When developing Dataflow pipelines, it's common to want to benchmark them at a specific QPS using fake or generated data. This pipeline takes in a QPS parameter, a path to a schema file, and generates fake JSON messages matching the schema to a Pub/Sub topic at the rate of the QPS.
StreamingBenchmark - A streaming pipeline which generates messages at a specified rate to a Pub/Sub topic. The messages are generated according to a schema template which instructs the pipeline how to populate the messages with fake data compliant to constraints.
Note the number of workers executing the pipeline must be large enough to support the supplied QPS. Use a general rule of 2,500 QPS per core in the worker pool when configuring your pipeline.
- Java 8
- Maven 3
Build the entire project using the maven compile command.
mvn clean compile
The schema file used to generate JSON messages with fake data is based on the json-data-generator library.
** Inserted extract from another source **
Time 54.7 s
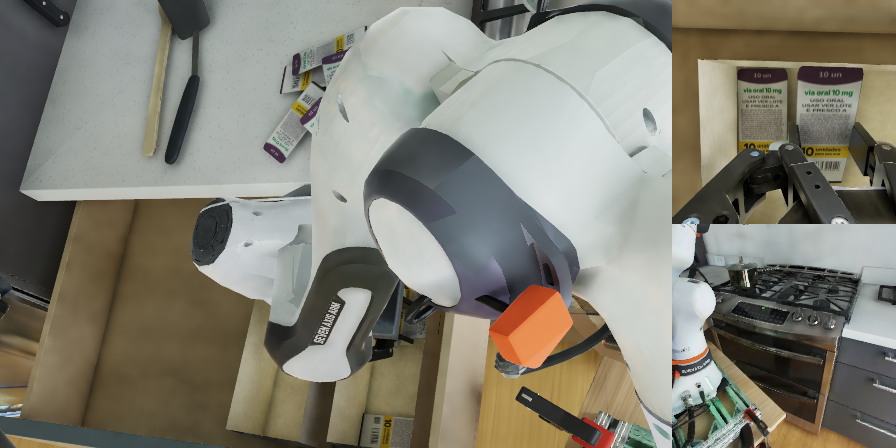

This library allows for the structuring of a sample JSON schema and injection of common faker functions to instruct the data generator of what type of fake data to create in each field. See the json-data-generator docs for more information on the faker functions.
Below is an example schema file which generates fake game event payloads with random data.
{
"eventId": "{{uuid()}}",
"eventTimestamp": {{timestamp()}},
"ipv4": "{{ipv4()}}",
"ipv6": "{{ipv6()}}",
"country": "{{country()}}",
"username": "{{username()}}",
"quest": "{{random("A Break In the Ice", "Ghosts of Perdition", "Survive the Low Road")}}",
"score": {{integer(100, 10000)}},
"completed": {{bool()}}
}
Based on the above schema, the below would be an example of a message which would be output to the Pub/Sub topic.
{
"eventId": "5dacca34-163b-42cb-872e-fe3bad7bffa9",
"eventTimestamp": 1537729128894,
"ipv4": "164.215.241.55",
"ipv6": "e401:58fc:93c5:689b:4401:206f:4734:2740",
"country": "Montserrat",
"username": "asellers",
"quest": "A Break In the Ice",
"score": 2721,
"completed": false
}
# Set the pipeline vars
PROJECT_ID=<project-id>
BUCKET=<bucket>
PIPELINE_FOLDER=gs://${BUCKET}/dataflow/pipelines/streaming-benchmark
SCHEMA_LOCATION=gs://<path-to-schema-location-in-gcs>
PUBSUB_TOPIC=projects/$PROJECT_ID/topics/<topic-id>
# Set the desired QPS
QPS=50000
# Set the runner
RUNNER=DataflowRunner
# Compute engine zone
ZONE=us-east1-d
# Build the template
mvn compile exec:java \
-Dexec.mainClass=com.google.cloud.pso.pipeline.StreamingBenchmark \
-Dexec.cleanupDaemonThreads=false \
-Dexec.args=" \
--project=${PROJECT_ID} \
--stagingLocation=${PIPELINE_FOLDER}/staging \
--tempLocation=${PIPELINE_FOLDER}/temp \
--runner=${RUNNER} \
--zone=${ZONE} \
--autoscalingAlgorithm=THROUGHPUT_BASED \
--maxNumWorkers=5 \
--qps=${QPS} \
--schemaLocation=${SCHEMA_LOCATION} \
--topic=${PUBSUB_TOPIC}"